Из мужской уборной выкинули одного
художника-постановщика, он голубой. Иуда устроил в Галилее забастовку, требует, чтобы платили больше сребреников. Нет-нет. Ничего странного, иначе я бы заметил.
— А мимо никто не проезжал? — подсказал Рой. — Похоронная процессия?
— Похоронная процессия! Думаете, я бы не заметил? Погодите-ка! — Его монокль блеснул в сторону ворот, затем в сторону натурных площадок. — Да, черт побери. Я даже подумал
с надеждой: вдруг это катафалк Демилля,[44] мы могли бы отпраздновать. Он поехал вон туда!
— А что, сегодня где-то снимают похороны?
— Да в каждом павильоне: тухлые сценарии, актеры, вялые как трупы, английские режиссеры-гробовщики, своими кривыми лапами они не сумеют принять роды даже у кита! Ведь
вчера был Хеллоуин, верно? А сегодня настоящий мексиканский День мертвых,[45] первое ноября, так почему на «Максимус филмз» не должны его отмечать? Мистер Холдстром, где
вы откопали эту развалюху?
— Это, — произнес Рой, приходя в тихую ярость, как Эдгар Кеннеди[46] в старой комедии Хэла Роуча,[47] — машина, с которой Лорел и Харди[48] торговали рыбой в той самой
короткометражке, в тридцатом году. Она обошлась мне в пятьдесят баксов плюс семьдесят за покраску. Прочь с дороги, сэр!
Фриц Вонг, в восторге от Роя, отскочил назад.
— Через час, марсианин! В столовке! Приходи обязательно!
Мы попыхтели дальше среди полуденной толпы, свернули за угол.
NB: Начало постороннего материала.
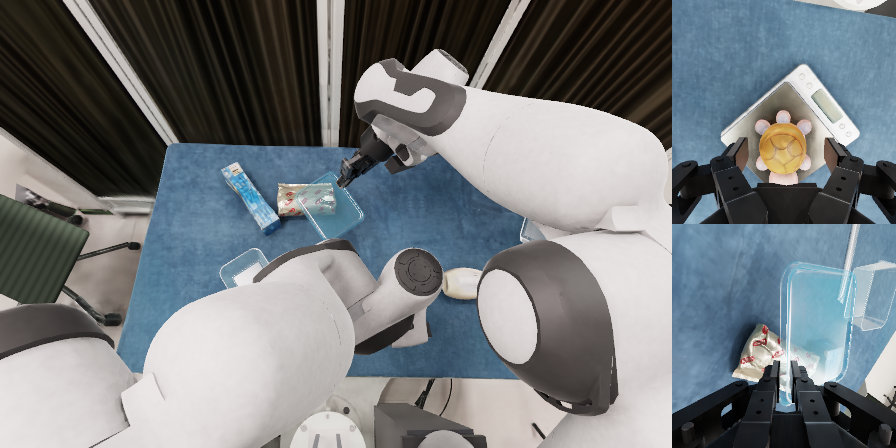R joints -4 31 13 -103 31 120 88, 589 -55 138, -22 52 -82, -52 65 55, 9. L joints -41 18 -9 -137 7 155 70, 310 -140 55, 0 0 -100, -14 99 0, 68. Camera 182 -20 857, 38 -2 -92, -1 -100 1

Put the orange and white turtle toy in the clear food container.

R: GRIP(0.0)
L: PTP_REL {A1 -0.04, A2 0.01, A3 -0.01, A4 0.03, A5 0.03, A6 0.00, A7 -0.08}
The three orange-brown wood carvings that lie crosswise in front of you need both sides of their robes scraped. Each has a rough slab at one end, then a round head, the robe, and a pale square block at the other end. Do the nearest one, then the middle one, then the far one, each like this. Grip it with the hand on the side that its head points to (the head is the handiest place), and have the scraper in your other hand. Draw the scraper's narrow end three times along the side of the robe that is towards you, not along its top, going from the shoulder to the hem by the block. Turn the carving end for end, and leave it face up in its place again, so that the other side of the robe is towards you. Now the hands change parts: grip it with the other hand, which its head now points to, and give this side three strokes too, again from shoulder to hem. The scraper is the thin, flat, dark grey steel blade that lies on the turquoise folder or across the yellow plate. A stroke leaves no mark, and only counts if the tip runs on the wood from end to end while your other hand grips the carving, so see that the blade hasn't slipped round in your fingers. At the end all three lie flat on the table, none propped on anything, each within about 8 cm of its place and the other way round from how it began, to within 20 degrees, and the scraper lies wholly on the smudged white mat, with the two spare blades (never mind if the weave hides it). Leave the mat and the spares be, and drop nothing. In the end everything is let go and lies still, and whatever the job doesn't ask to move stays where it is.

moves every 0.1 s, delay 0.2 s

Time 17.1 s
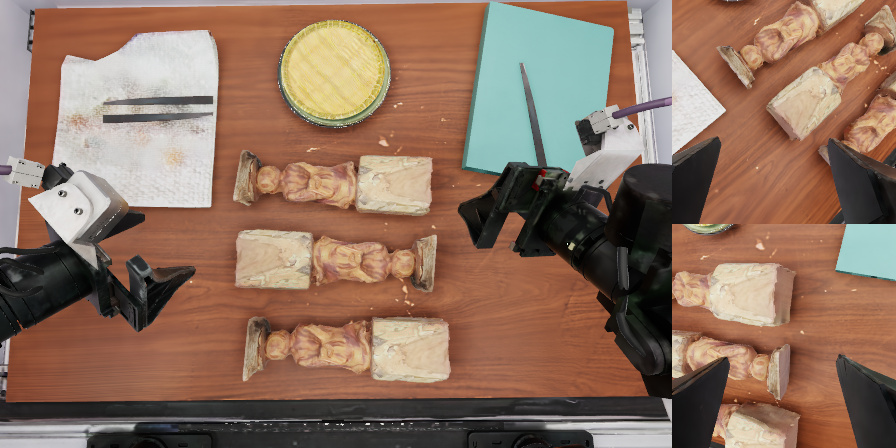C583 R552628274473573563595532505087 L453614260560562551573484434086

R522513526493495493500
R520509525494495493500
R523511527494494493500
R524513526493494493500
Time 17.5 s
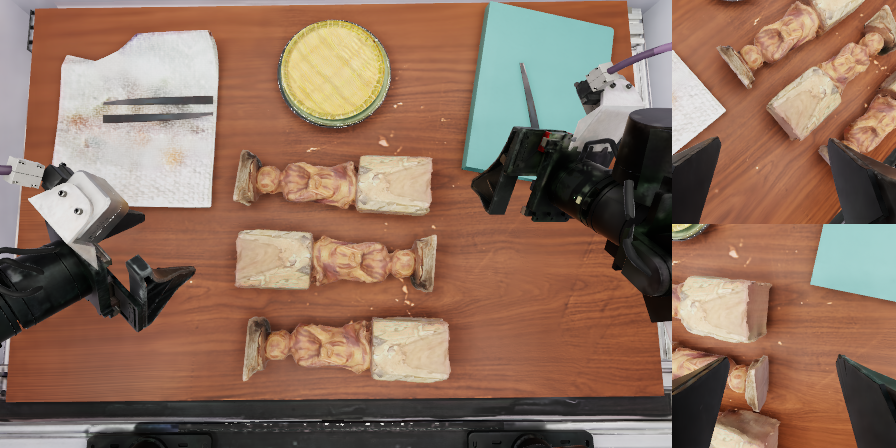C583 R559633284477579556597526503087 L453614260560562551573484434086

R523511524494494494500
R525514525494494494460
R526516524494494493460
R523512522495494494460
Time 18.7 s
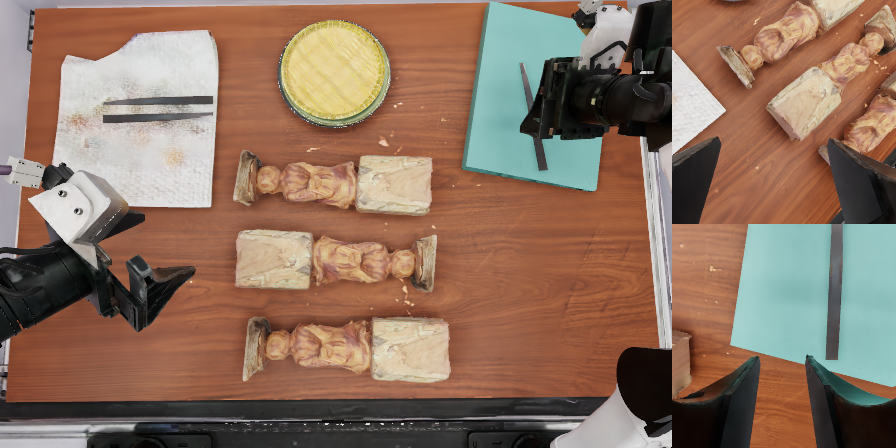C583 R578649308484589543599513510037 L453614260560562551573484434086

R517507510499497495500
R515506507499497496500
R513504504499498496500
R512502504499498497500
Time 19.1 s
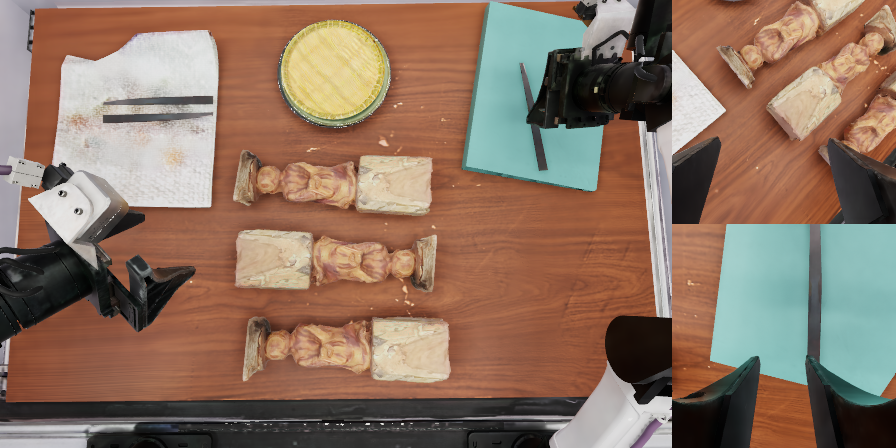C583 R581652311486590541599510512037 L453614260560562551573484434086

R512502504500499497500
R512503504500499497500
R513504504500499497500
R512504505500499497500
Рой направил машину в сторону Спрингфилда (штат Иллинойс), Нижнего Манхэттена и Пикадилли.
— Ты знаешь, куда мы едем? — спросил я.
— Черт побери, на студии есть отличное место, где можно спрятать тело. Кто его там заметит? На натурных площадках среди абиссинцев, греков, чикагских гангстеров, приведи
туда хоть шесть десятков уличных банд и сорок полковых оркестров Сузы,[49] никто ничего не пронюхает! Дружище, этот труп должен быть где-то здесь!
Подняв клубы пыли, мы в последний раз свернули за угол и въехали в город Томбстоун,[50] штат Аризона.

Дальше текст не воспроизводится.